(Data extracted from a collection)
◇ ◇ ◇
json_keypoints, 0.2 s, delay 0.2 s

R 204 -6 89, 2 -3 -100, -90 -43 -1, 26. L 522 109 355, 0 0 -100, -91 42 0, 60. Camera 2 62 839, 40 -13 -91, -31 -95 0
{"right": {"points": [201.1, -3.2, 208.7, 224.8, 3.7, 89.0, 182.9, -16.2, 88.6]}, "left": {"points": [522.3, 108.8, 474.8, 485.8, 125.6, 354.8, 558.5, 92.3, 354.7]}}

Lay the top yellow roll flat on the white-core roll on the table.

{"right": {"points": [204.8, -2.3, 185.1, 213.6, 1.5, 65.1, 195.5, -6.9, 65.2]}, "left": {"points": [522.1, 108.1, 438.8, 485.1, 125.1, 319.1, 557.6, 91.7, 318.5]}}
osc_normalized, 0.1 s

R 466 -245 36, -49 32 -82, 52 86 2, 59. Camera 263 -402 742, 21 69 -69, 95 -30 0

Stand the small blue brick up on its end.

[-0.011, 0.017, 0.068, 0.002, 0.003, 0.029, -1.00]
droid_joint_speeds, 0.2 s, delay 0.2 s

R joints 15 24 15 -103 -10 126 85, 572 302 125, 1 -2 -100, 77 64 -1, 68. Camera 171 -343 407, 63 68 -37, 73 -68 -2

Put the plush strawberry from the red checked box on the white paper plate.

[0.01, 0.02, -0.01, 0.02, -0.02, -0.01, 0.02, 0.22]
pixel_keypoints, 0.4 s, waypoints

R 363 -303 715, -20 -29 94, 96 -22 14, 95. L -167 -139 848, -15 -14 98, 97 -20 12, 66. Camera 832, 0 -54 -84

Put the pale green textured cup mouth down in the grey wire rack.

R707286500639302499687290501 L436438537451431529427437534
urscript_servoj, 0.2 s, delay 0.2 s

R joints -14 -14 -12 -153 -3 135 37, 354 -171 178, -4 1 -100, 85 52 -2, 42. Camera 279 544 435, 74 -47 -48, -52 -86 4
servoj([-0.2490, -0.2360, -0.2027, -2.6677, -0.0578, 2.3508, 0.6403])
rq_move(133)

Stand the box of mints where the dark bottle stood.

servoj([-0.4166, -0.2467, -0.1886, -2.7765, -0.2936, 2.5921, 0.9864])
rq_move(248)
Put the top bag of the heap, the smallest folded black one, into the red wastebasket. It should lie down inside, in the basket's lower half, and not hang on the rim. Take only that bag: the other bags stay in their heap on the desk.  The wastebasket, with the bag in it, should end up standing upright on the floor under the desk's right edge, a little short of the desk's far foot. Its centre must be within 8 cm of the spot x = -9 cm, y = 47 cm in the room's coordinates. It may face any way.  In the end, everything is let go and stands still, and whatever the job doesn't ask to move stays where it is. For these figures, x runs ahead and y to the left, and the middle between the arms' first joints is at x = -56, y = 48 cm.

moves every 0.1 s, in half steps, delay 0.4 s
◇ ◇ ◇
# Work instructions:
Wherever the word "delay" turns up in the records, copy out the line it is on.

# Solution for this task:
json_keypoints, 0.2 s, delay 0.2 s
droid_joint_speeds, 0.2 s, delay 0.2 s
urscript_servoj, 0.2 s, delay 0.2 s
moves every 0.1 s, in half steps, delay 0.4 s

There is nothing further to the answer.